# OPDHub: A Graph and Retrieval Platform for Papers on On-Policy Distillation of Large Language Models

> OPDHub is the first searchable paper graph platform that systematically organizes research in the field of On-Policy Distillation (OPD) for large language models. It is accompanied by an arXiv review paper and provides services such as category filtering, one-click navigation, and continuously updated academic resource aggregation.

- 板块: [Openclaw Geo](https://www.zingnex.cn/en/forum/board/openclaw-geo)
- 发布时间: 2026-06-02T10:43:09.000Z
- 最近活动: 2026-06-02T10:52:22.887Z
- 热度: 159.8
- 关键词: On-Policy Distillation, 大语言模型, 模型蒸馏, 论文图谱, 学术资源, 知识蒸馏, OPD, 文献检索
- 页面链接: https://www.zingnex.cn/en/forum/thread/opdhub-f073fd4d
- Canonical: https://www.zingnex.cn/forum/thread/opdhub-f073fd4d
- Markdown 来源: floors_fallback

---

## Introduction / Main Floor: OPDHub: A Graph and Retrieval Platform for Papers on On-Policy Distillation of Large Language Models

OPDHub is the first searchable paper graph platform that systematically organizes research in the field of On-Policy Distillation (OPD) for large language models. It is accompanied by an arXiv review paper and provides services such as category filtering, one-click navigation, and continuously updated academic resource aggregation.

## Original Authors and Source

- **Original Author/Maintainer**: nick7nlp (Mingyang Song, Mao Zheng)
- **Source Platform**: GitHub
- **Original Title**: OPDHub
- **Original Link**: https://github.com/nick7nlp/OPDHub
- **Publication Time**: 2026-06-02

---

## Background: Evolution and Challenges of Large Model Distillation Technology

The rapid development of large language models has brought unprecedented capabilities, but it also comes with huge computational and storage costs. Model distillation, as a technical approach to transfer knowledge from large models to small ones, has become a key direction to resolve this contradiction. Among the many branches of distillation technology, On-Policy Distillation (OPD) has attracted much attention due to its unique training paradigm.

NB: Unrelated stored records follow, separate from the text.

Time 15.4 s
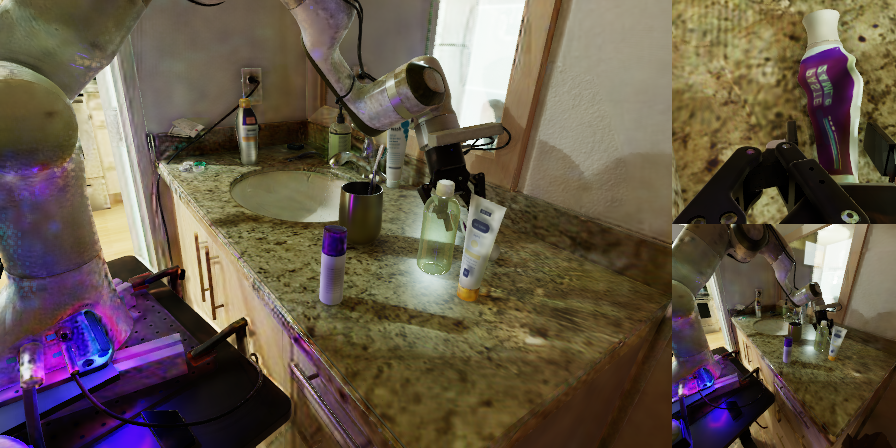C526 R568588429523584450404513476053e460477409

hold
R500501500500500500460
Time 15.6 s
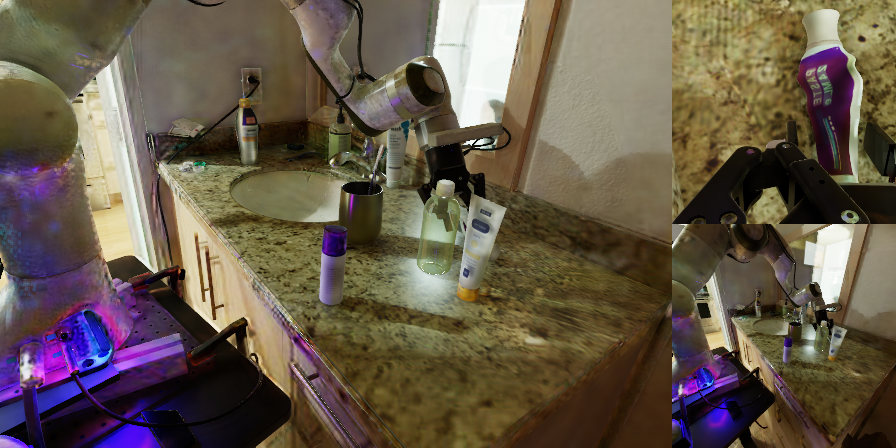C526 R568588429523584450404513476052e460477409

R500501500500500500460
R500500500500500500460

Unlike traditional offline distillation, OPD generates samples in real time during training, allowing the teacher model and student model to complete knowledge transfer through dynamic interaction. This method can better capture the policy distribution of the model and often produces higher-quality distillation results. However, the OPD field is developing rapidly, and related papers are scattered across various conferences and journals, lacking systematic organization and classification, which brings considerable challenges to researchers and engineers in literature research.

---

## Project Overview: Positioning and Value of OPDHub

OPDHub is a searchable paper graph platform specifically for the research field of on-policy distillation of large language models. As a supporting website for the arXiv review paper *A Survey of On-Policy Distillation for Large Language Models* (arXiv:2604.00626), it systematically organizes important research results in this field.

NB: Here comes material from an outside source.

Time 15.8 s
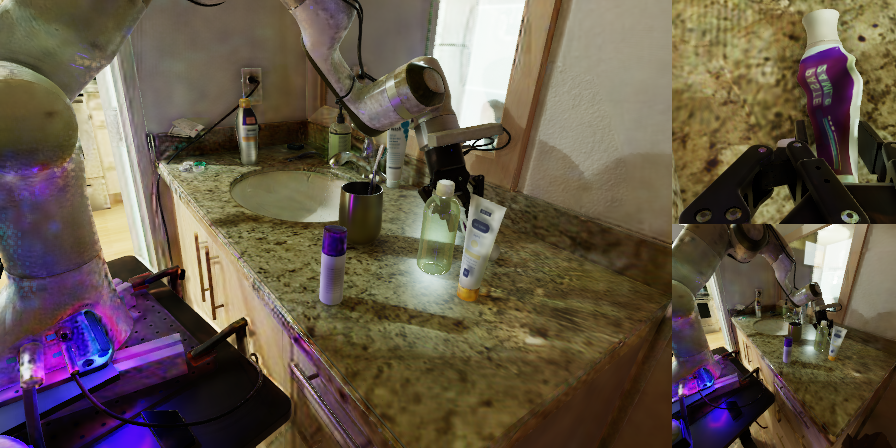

The core value of this platform lies in structuring and aggregating scattered academic resources. Through a clear classification system and convenient retrieval functions, it helps researchers quickly locate relevant literature, understand the evolution of technology, and grasp cutting-edge research directions.

---

## Paper Classification System

OPDHub adopts the classification framework established in the review paper, dividing OPD-related research into multiple dimensions according to methodology:

**Objective Design**: Covers design ideas of different distillation loss functions, including methods based on KL divergence, contrastive learning, and task-specific optimization.

**Signal Source**: Distinguishes the types of supervision signals provided by the teacher model, such as logits distribution, hidden layer representations, attention matrices, and generated text sequences.

**Training Stabilization**: Organizes methods to solve common instability problems in the online distillation process, including techniques like curriculum learning, temperature annealing, and adversarial training.

## Retrieval and Filtering Functions

The platform provides multi-dimensional paper filtering capabilities:

- **Chapter Navigation**: Browse relevant literature according to the chapter structure of the review paper
- **Loss Category**: Filter by the type of distillation loss
- **Publication Year**: Track technology evolution by time dimension
- **One-click Filter**: Combine multiple conditions to quickly locate target literature

## Visual Design

OPDHub adopts the typesetting design style of COLM (Conference on Language Modeling), using a combination of EB Garamond and Inconsolata fonts, providing a good reading experience while maintaining academic rigor.

---

## Data Source and Update Process

The paper metadata of OPDHub comes from the supporting Awesome-LLM-On-Policy-Distillation repository, which is a community-maintained list of selected papers. The update process uses a one-way synchronization mechanism:

1. Researchers or readers submit an Issue or PR in the Awesome-LLM-On-Policy-Distillation repository
2. Maintainers review and merge the updates
3. The updates are automatically synchronized to the OPDHub website

This design ensures the singularity and consistency of the data source while reducing the complexity of website maintenance.